Picky eating is a normal part of childhood development but it can get out of hand for some families leading to arguments at the dinner table and kids putting their foot down in protest. Whether your child is 5 or 15, it’s never too late to try something new and address picky eating behaviours! Here are 5 tips to get you started:
1) Don’t pressure. Remember it’s your child’s job to decide whether they eat what you offer and how much of it they will eat. Too much pressure either positive or negative can lead to more resistance. Children will learn to eat what you eat, you just have to be patient.
2) Don’t cater. Your job as a parent is to decide what foods are offered, when they are offered, and where they are offered. Offer up only one meal that is balanced and appropriate for your family and make sure there is at least one food item that your child likes. Let them serve themselves and don't comment on how much or how little of a particular food they are eating.
3) Change your food environment. Clean out your fridge and pantry and place foods you would like your family to eat more often up front and at eye level. Have cut up vegetables, yogurts, hard boiled eggs etc. readily available. Reduce the number of salty/sweet treats to the ones your family really enjoys and then keep them in the cupboard and leave a bowl of fresh fruit out instead in a high traffic area. The treats still have their place as they provide us with pleasure and should be included to teach your family about balance but they don’t need to be front and center.

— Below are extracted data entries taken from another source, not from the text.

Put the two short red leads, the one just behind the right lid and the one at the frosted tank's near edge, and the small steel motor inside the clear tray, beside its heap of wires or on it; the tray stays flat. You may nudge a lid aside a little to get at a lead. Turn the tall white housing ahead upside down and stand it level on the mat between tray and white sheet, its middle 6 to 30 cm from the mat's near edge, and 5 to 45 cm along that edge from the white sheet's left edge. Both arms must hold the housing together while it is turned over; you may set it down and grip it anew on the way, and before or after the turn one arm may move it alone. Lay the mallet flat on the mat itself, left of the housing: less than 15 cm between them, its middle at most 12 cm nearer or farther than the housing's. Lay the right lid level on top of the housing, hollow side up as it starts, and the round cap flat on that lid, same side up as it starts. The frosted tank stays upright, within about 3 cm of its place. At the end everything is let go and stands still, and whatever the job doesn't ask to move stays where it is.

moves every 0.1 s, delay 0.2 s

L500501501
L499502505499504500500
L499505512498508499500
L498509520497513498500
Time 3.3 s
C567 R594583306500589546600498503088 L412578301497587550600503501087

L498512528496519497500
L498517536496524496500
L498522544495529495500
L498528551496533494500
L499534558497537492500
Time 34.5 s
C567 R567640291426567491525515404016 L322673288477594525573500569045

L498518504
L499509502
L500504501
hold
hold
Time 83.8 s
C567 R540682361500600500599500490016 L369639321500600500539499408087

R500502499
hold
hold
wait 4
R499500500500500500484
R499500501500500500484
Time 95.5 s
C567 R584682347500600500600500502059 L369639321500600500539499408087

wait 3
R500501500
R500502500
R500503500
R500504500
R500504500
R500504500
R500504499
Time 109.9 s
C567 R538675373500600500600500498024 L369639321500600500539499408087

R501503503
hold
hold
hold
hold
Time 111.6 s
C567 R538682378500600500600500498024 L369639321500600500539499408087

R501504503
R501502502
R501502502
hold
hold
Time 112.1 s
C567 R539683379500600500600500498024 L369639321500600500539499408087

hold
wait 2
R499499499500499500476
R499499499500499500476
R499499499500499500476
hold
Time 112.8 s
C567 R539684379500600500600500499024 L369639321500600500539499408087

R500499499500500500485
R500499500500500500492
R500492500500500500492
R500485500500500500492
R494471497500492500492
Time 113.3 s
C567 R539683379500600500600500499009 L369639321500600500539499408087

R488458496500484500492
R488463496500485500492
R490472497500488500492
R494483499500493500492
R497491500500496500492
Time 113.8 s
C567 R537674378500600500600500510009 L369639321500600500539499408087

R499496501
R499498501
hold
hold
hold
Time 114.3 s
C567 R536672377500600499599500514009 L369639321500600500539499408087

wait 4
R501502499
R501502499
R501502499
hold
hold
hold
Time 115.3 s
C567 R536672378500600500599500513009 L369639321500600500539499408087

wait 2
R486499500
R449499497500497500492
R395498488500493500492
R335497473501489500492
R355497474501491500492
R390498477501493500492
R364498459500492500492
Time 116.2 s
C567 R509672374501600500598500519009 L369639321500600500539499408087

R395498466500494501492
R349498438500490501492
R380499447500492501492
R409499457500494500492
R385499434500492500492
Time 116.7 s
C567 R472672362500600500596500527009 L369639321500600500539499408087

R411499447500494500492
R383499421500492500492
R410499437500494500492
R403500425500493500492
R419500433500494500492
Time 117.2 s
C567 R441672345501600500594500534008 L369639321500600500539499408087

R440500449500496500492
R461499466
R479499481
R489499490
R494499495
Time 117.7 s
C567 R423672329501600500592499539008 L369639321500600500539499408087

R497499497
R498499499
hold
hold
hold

4) Get children cooking. As messy as it may be, try and involve your child in the kitchen from a young age. When your child helps make a meal or snack, they will be more willing to try it! Remember it takes numerous exposures (20 or more sometimes!) before a child will accept or like a new food. Having them involved will be more effective then asking them to simply try something you have made. Remember you can start small and just cook something that everyone likes and then work your way up to trying to cook new foods together.
5) Learn about food. Bring your children to the grocery store or to the farmers’ market. Ask them to pick out a new fruit or vegetable they would like to try. You can also try growing food as children are more likely to eat something they have grown as well. This is also a great way to foster an appreciation of agriculture and the environment and learn about budgeting..
Most importantly be positive about all foods and don't give up!